Crediti foto: Freepik

Una mattina feriale, una provinciale che tutti conoscono, una carrozzina elettrica che procede lungo la ciclabile. Pochi secondi, forse meno. L’impatto è devastante: Paolo Saibene (81) muore sul colpo dopo essere stato travolto dall’auto guidata da Josep Martinez (27), portiere dell’Inter. Accade martedì 28 ottobre 2025, a Fenegrò (Como), lungo via Bergamo sulla SP32, a pochi chilometri dal centro sportivo di Appiano Gentile. La Procura di Como apre un’indagine per omicidio stradale, atto necessario per disporre accertamenti tecnici irripetibili; auto e carrozzina vengono sequestrate, il calciatore è sottoposto ai test di rito e ascoltato come indagato. Dalle prime ricostruzioni emerge un particolare: la carrozzina avrebbe sbandato dal percorso ciclabile verso la corsia, forse per un malore o per una perdita di controllo. Ma le certezze, quelle, arriveranno soltanto dai dati.

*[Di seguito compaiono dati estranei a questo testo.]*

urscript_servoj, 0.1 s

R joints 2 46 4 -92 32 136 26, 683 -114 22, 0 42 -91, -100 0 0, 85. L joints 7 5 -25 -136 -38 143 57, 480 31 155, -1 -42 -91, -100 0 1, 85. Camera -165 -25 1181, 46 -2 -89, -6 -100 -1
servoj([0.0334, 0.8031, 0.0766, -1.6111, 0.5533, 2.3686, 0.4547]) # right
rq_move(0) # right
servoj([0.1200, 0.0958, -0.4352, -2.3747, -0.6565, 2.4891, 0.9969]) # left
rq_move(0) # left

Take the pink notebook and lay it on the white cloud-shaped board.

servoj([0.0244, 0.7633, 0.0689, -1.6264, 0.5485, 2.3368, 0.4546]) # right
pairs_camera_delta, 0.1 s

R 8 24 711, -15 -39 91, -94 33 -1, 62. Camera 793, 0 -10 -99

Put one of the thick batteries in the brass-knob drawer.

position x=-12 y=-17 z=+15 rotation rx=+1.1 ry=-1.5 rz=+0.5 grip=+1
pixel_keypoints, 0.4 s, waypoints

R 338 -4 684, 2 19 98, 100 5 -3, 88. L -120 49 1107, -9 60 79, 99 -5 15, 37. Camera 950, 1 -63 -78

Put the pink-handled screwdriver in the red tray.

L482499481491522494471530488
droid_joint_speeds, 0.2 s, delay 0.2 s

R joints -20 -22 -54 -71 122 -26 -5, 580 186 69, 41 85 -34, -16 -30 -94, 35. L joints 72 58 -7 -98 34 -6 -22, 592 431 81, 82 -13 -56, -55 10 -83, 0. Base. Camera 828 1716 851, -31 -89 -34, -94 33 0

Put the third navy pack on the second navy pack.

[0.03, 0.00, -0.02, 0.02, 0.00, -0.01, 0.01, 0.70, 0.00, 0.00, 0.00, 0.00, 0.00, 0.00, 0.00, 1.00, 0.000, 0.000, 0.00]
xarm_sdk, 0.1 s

Nelle ore successive, gli investigatori fissano un percorso chiaro: autopsia sul corpo della vittima, rilievi planimetrici millimetrici, analisi dei dispositivi elettronici dell’auto, verifica di limiti e segnaletica. Martinez si ferma immediatamente, presta i primi soccorsi insieme ad altri automobilisti; i sanitari arrivano in pochi minuti, viene allertato anche l’elisoccorso, ma non c’è più nulla da fare. L’Inter annulla la conferenza stampa della vigilia, scelta di rispetto e di cautela. Sul tavolo restano tre domande operative: cosa ha portato la carrozzina a varcare il margine? L’andatura dell’auto era proporzionata al contesto? La conformazione del tratto ha inciso sull’inevitabilità dell’impatto? Sono queste le chiavi dell’inchiesta.

I fatti accertati finora

La cronologia è lineare. Ore 9.30 circa di martedì: Saibene, ex lavoratore dell’area tessile/meccanica e persona nota in paese, percorre la ciclabile parallela alla SP32 su una carrozzina elettrica a quattro ruote. Nella stessa direzione avanza la BYD di Martinez, modello elettrico con sistemi di assistenza alla guida. Il contatto avviene sul rettilineo: la carrozzina invade la carreggiata, l’auto la colpisce frontalmente o di lato—questo dettaglio, cruciale, è oggetto di misurazione. Il portiere si ferma subito e chiama aiuto; altri automobilisti si fermano, parte la catena di soccorsi, ma per l’anziano non c’è possibilità di rianimazione. La strada viene chiusa temporaneamente per i rilievi; i carabinieri di Cantù raccolgono testimonianze e fissano i punti di riferimento sull’asfalto.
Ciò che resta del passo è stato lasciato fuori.